Exemptions to try KF "grow" vs. consistent experience (Re: Submitting Grantlee as a KF5 Framework)
Friedrich W. H. Kossebau
kossebau at kde.org
Tue Dec 24 12:05:23 GMT 2019
Am Montag, 23. Dezember 2019, 09:57:57 CET schrieb Volker Krause:
> On Sunday, 22 December 2019 09:46:02 CET Dominik Haumann wrote:
> > Hi all,
> > in any case, maybe the discussed points should go to the KF6 workboard?
> > https://phabricator.kde.org/project/view/310/
> > I indeed believe that consistency in the KF5 world is an important
> > feature,
> > so Friedrich does have a point here. Other framework additions had to
> > adapt
> > as well (what comes to my mind is renaming of KQuickCharts or
> > KCalendarCore).
> There is one important difference between KCalendarCore/KQuickCharts/etc and
> Grantlee/QKeychain/etc though. The former had no previous release promising
> a public API and therefore only KDE-internal users. The latter have such
> releases and guarantees, and a significant KDE-external user base. That's
> what makes me consider a transitional pragmatic exemption from certain
> conventions, if we assume it would help to grow our external user base, and
> thus the pool of potential contributors.
Having to make exemptions shows a principal design flaw though: if the idea is
to pull in more libraries into KF, incl. some with previous releases & thus
existing userbase hoping on longer-term stable ABI, the same will also happen
in the KF6 series. And even for the currently discussed two libs Grantlee &
QKeychain it means at least 1 1/2 years & longer (assuming KF 6.0.0 is coming
then, and see how long kdelibs4 survived) for being just "exemptions".
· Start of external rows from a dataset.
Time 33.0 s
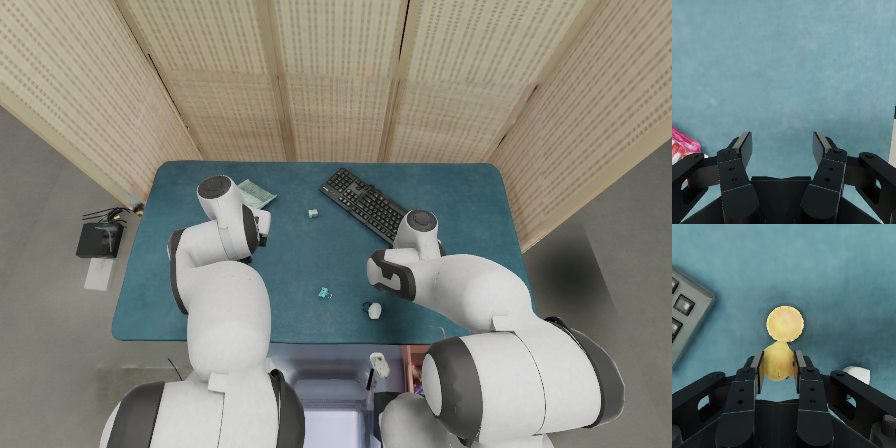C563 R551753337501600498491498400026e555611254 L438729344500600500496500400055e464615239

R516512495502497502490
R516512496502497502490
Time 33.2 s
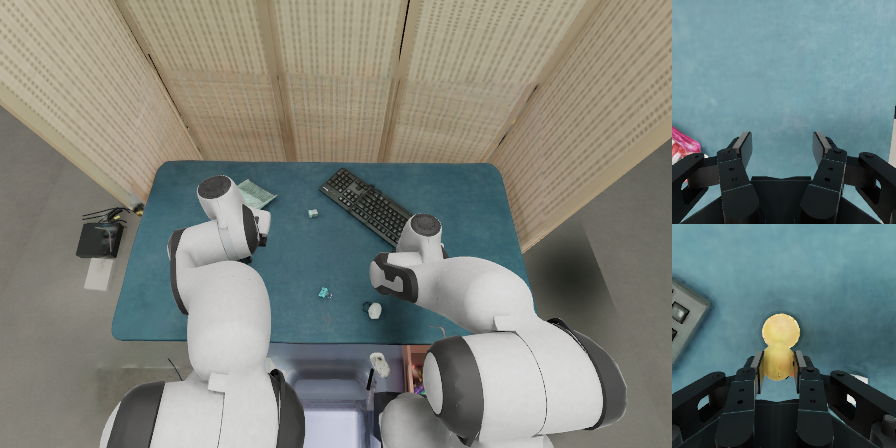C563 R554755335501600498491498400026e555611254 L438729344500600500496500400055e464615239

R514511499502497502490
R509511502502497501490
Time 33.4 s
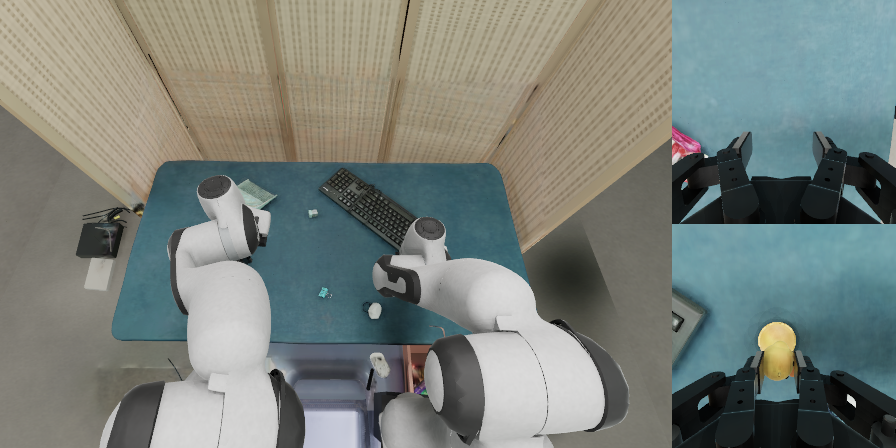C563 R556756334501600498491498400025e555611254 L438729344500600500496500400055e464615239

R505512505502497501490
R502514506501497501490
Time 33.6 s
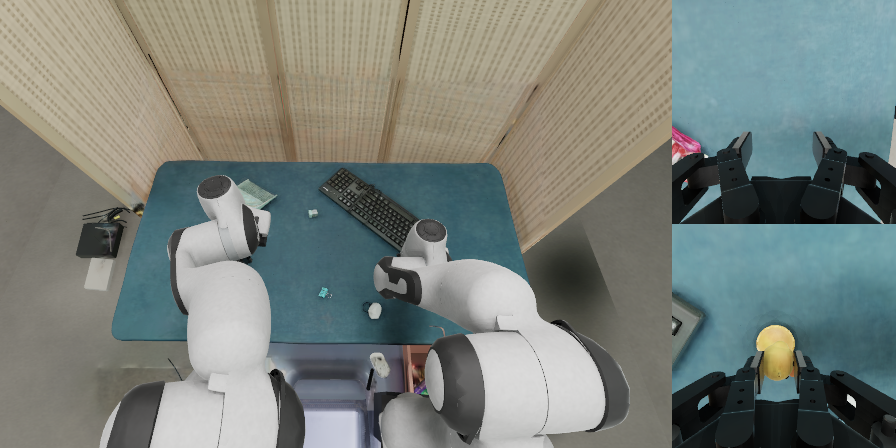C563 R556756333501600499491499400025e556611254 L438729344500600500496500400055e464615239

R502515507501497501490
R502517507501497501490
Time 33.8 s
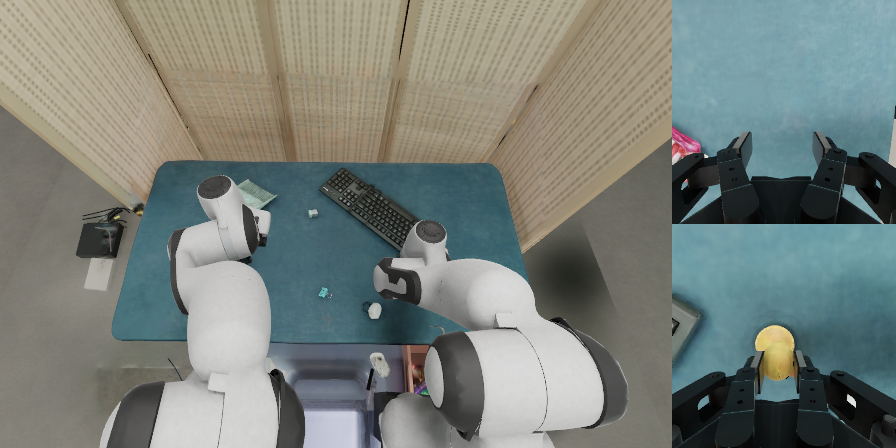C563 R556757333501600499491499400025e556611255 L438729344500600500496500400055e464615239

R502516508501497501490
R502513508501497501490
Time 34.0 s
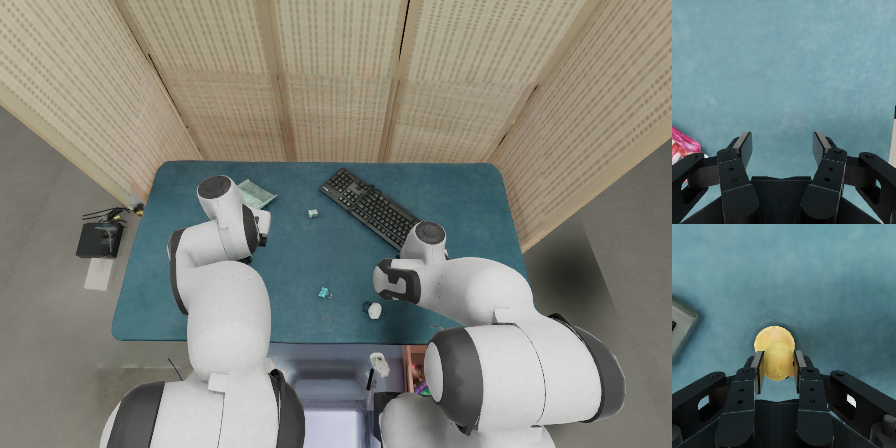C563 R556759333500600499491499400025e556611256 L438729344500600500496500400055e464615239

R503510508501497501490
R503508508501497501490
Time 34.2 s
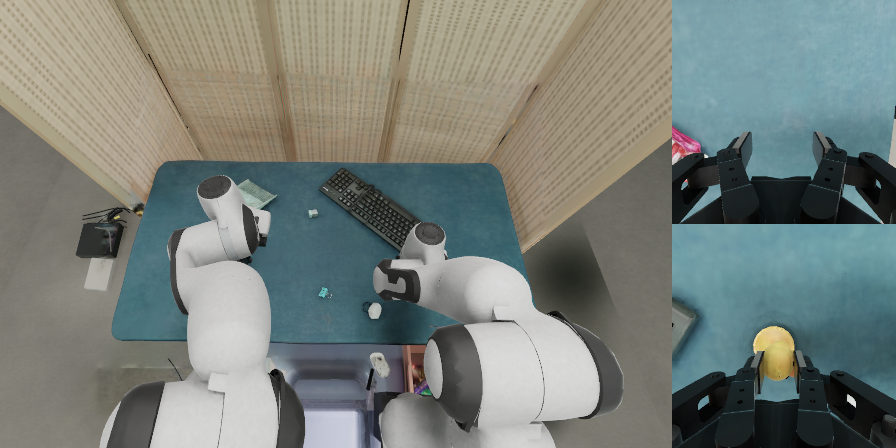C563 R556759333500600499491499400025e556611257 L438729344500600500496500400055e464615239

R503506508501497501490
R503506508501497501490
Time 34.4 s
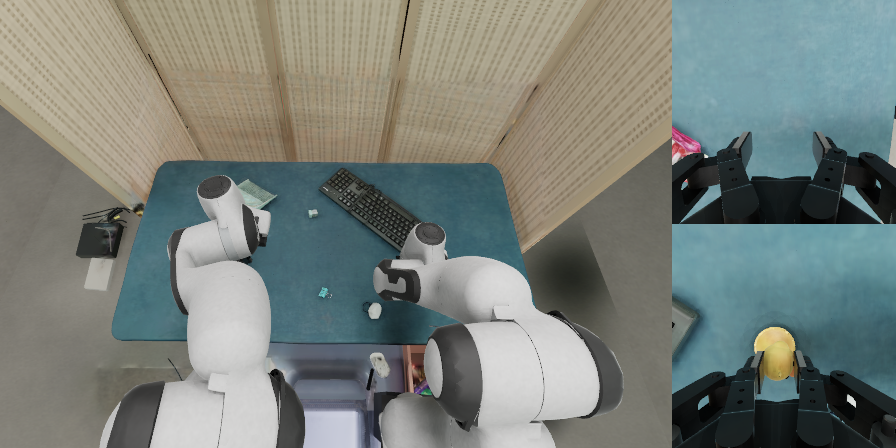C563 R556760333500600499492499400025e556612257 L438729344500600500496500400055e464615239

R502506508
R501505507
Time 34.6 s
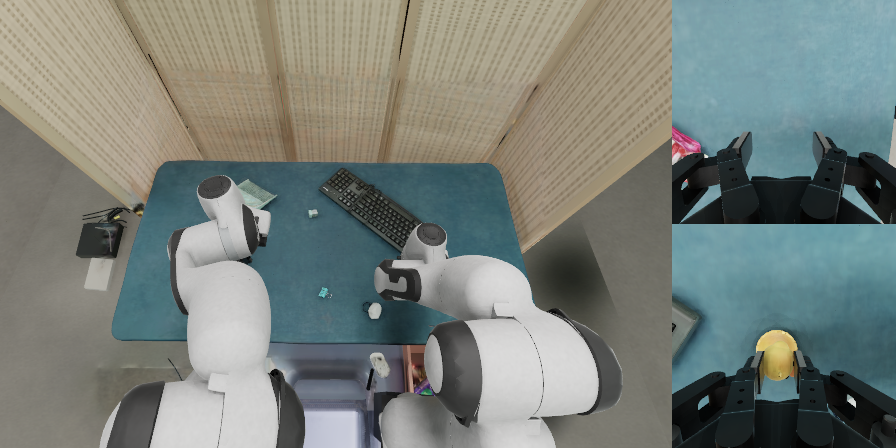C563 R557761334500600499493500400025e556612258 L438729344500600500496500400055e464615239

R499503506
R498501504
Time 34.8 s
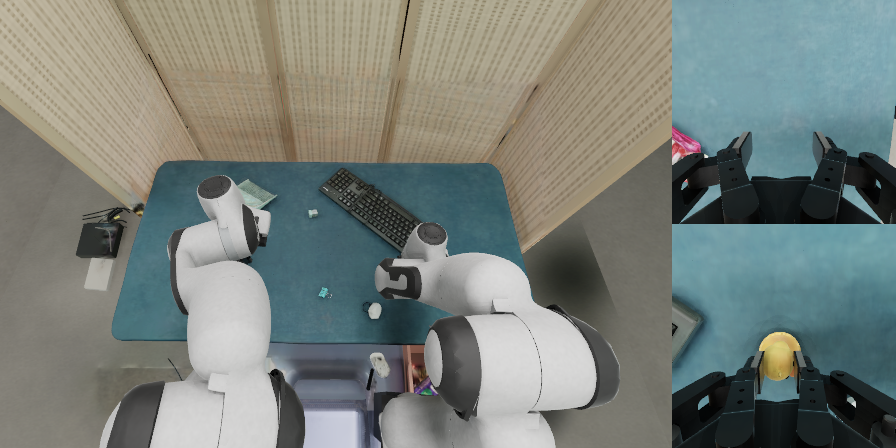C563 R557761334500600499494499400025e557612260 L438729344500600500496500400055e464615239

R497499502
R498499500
It's rather that the "exemptions" become part of the rules that way.
And this would add exceptions which have to be found out about on a case-by-
case base, as nothing in the individual name suggests which KF modules follow
all KF patterns and which not. Who in some wees remembers which modules are
exceptions and which not? So this makes things also for current KF modules
more complex and thus KF a worse meta-product.
More complex and worse for all of users, support people & contributors.
Ruining the current consistent rules for some hunt on some bigger numbers of
"external user base" of KF by adding more libraries might result in a net loss
of users though, as KF would get more confusing and thus less interesting.
I guess at least I am not the only one who prefers simple & thus easy things
to create solutions from :)
So, IMHO if libraries do not follow KF rules, they should not use the
"KF"/"KDE Frameworks" label. Anything else just blurs the concepts and lowers
the quality of this meta-product.
My 2 cents as mainly KF user and only casual contributor :)
PS: And yes, even current KF set of libs has some pattern issues which confuse
and thus steal time & joy now and then, so ideally would be fixed.
Like KSyntaxHighlighting having a non-pattern repo name "syntax-highlighting"
still, where one expects it to be "ksyntaxhighlighting".
Or modemmanager-qt/networkmanager-qt/bluez-qt being off the KDE naming
pattern, setting them apart a bit, not feeling full kdeframeworkish.